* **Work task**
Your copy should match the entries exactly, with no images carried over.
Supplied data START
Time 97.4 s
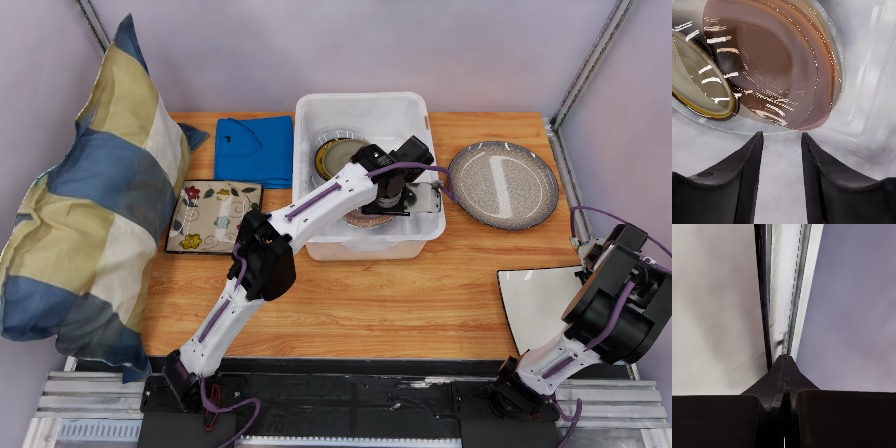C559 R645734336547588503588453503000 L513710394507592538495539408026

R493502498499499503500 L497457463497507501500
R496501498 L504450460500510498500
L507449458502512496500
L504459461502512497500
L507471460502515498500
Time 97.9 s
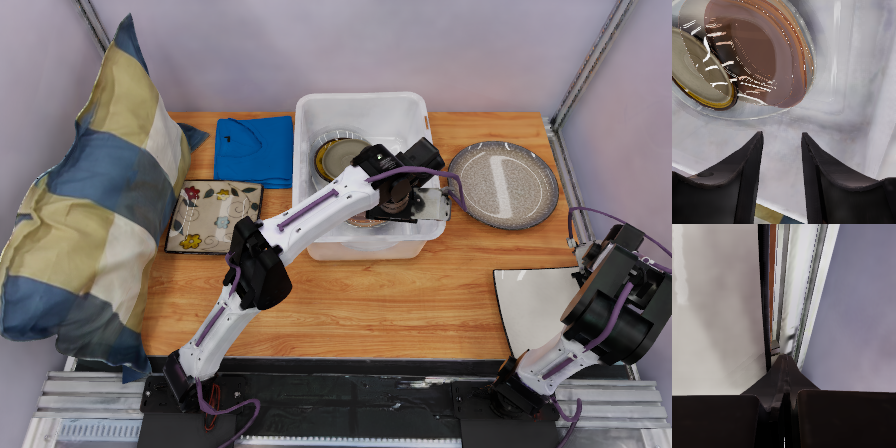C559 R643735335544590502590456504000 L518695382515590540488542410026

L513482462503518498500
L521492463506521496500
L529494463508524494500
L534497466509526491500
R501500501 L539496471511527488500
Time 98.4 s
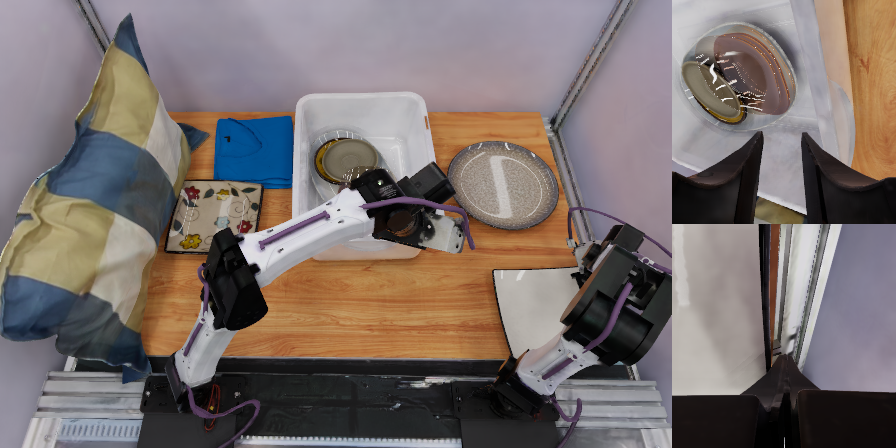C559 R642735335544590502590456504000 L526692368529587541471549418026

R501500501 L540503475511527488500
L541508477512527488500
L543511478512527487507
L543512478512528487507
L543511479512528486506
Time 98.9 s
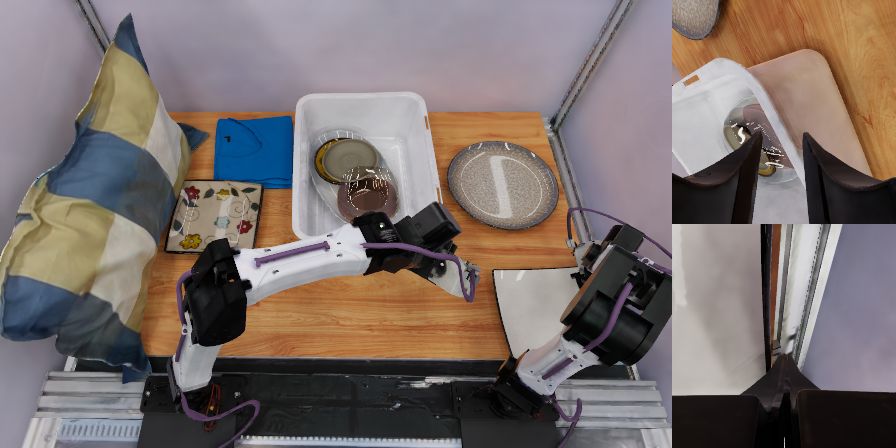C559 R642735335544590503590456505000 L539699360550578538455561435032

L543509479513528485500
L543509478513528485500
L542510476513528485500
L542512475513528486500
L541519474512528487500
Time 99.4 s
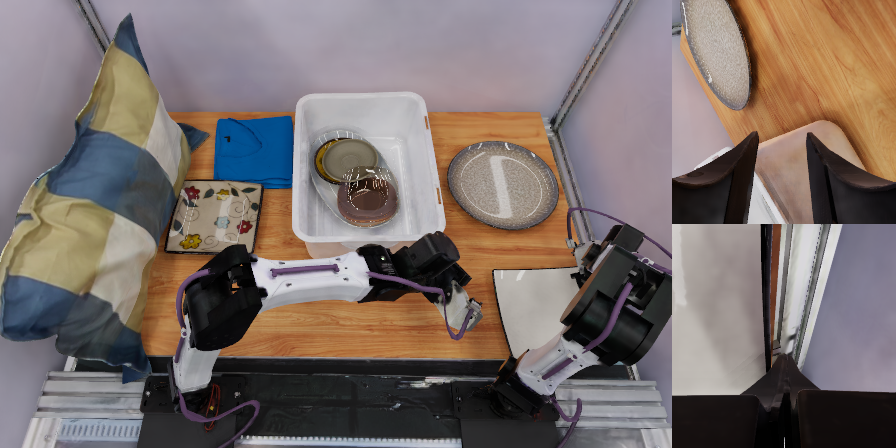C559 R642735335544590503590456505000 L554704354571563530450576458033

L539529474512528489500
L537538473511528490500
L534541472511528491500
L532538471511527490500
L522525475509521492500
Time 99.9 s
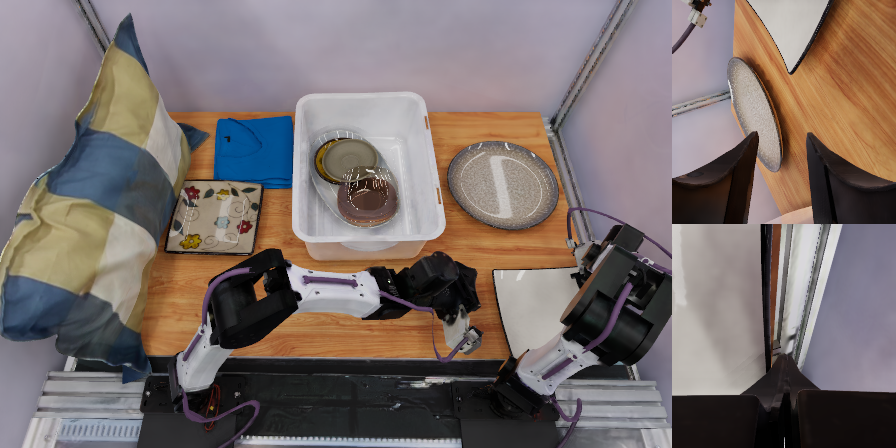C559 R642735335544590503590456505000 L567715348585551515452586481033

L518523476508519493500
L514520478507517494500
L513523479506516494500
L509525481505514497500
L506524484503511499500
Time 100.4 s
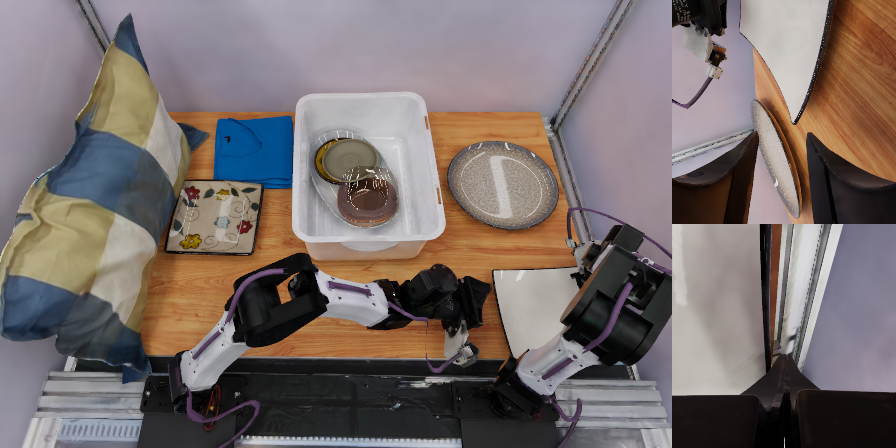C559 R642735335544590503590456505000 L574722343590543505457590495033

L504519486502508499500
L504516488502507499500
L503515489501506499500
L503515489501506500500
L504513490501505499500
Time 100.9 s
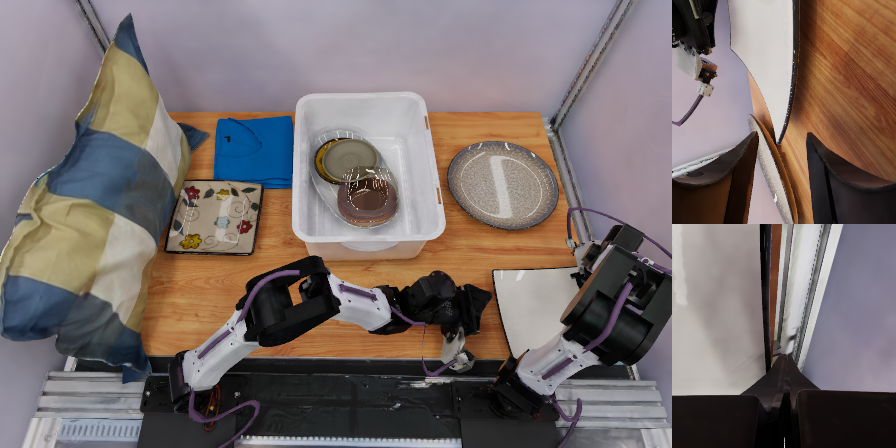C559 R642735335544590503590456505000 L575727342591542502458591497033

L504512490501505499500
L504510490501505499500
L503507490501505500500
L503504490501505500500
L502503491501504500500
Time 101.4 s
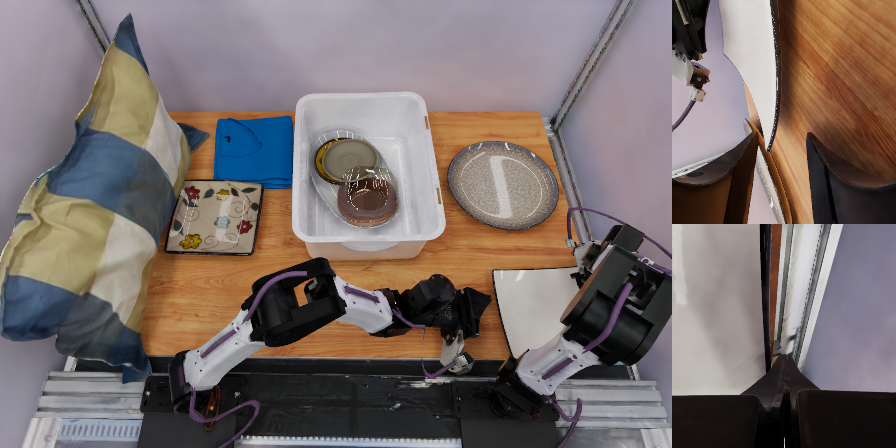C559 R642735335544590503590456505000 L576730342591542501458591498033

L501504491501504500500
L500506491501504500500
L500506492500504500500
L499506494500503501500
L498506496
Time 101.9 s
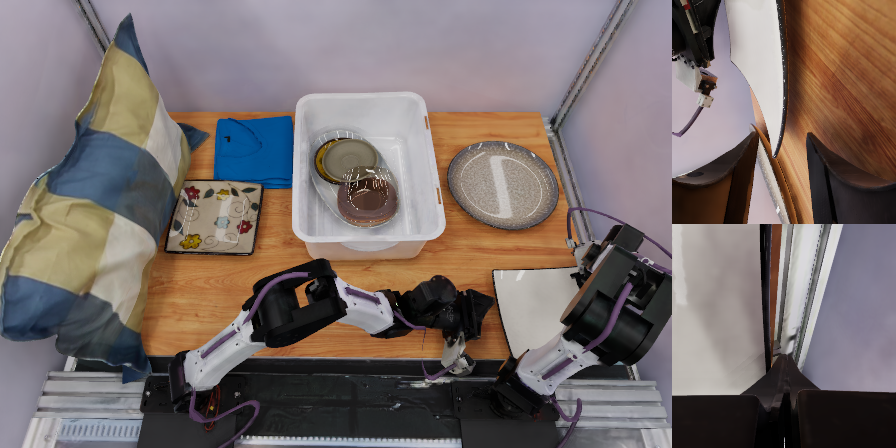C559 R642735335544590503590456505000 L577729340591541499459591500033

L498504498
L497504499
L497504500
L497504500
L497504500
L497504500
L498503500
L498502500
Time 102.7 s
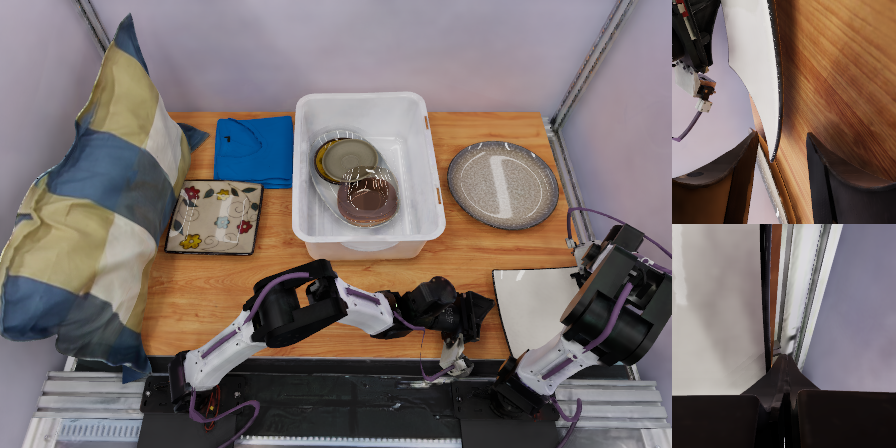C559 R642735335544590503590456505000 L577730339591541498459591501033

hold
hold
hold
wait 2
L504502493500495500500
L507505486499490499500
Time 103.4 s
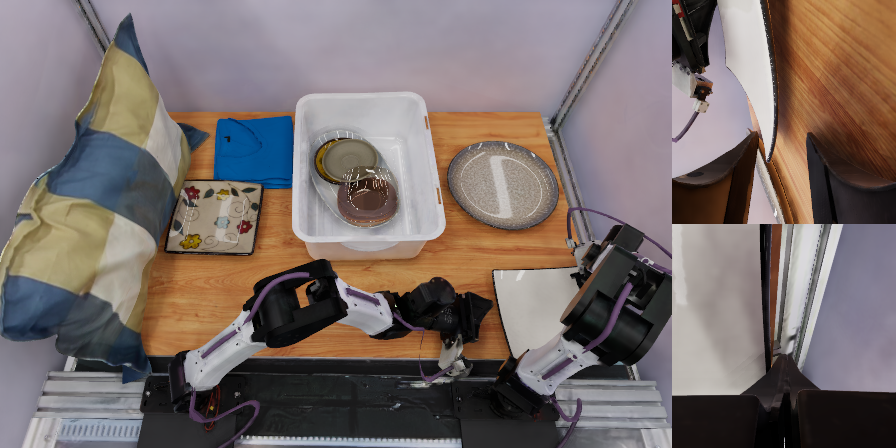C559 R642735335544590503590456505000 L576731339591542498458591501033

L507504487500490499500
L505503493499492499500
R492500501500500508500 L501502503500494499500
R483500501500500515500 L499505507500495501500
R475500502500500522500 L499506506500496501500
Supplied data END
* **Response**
Time 97.4 s
C559 R645734336547588503588453503000 L513710394507592538495539408026

R493502498499499503500 L497457463497507501500
R496501498 L504450460500510498500
L507449458502512496500
L504459461502512497500
L507471460502515498500
Time 97.9 s
C559 R643735335544590502590456504000 L518695382515590540488542410026

L513482462503518498500
L521492463506521496500
L529494463508524494500
L534497466509526491500
R501500501 L539496471511527488500
Time 98.4 s
C559 R642735335544590502590456504000 L526692368529587541471549418026

R501500501 L540503475511527488500
L541508477512527488500
L543511478512527487507
L543512478512528487507
L543511479512528486506
Time 98.9 s
C559 R642735335544590503590456505000 L539699360550578538455561435032

L543509479513528485500
L543509478513528485500
L542510476513528485500
L542512475513528486500
L541519474512528487500
Time 99.4 s
C559 R642735335544590503590456505000 L554704354571563530450576458033

L539529474512528489500
L537538473511528490500
L534541472511528491500
L532538471511527490500
L522525475509521492500
Time 99.9 s
C559 R642735335544590503590456505000 L567715348585551515452586481033

L518523476508519493500
L514520478507517494500
L513523479506516494500
L509525481505514497500
L506524484503511499500
Time 100.4 s
C559 R642735335544590503590456505000 L574722343590543505457590495033

L504519486502508499500
L504516488502507499500
L503515489501506499500
L503515489501506500500
L504513490501505499500
Time 100.9 s
C559 R642735335544590503590456505000 L575727342591542502458591497033

L504512490501505499500
L504510490501505499500
L503507490501505500500
L503504490501505500500
L502503491501504500500
Time 101.4 s
C559 R642735335544590503590456505000 L576730342591542501458591498033

L501504491501504500500
L500506491501504500500
L500506492500504500500
L499506494500503501500
L498506496
Time 101.9 s
C559 R642735335544590503590456505000 L577729340591541499459591500033

L498504498
L497504499
L497504500
L497504500
L497504500
L497504500
L498503500
L498502500
Time 102.7 s
C559 R642735335544590503590456505000 L577730339591541498459591501033

hold
hold
hold
wait 2
L504502493500495500500
L507505486499490499500
Time 103.4 s
C559 R642735335544590503590456505000 L576731339591542498458591501033

L507504487500490499500
L505503493499492499500
R492500501500500508500 L501502503500494499500
R483500501500500515500 L499505507500495501500
R475500502500500522500 L499506506500496501500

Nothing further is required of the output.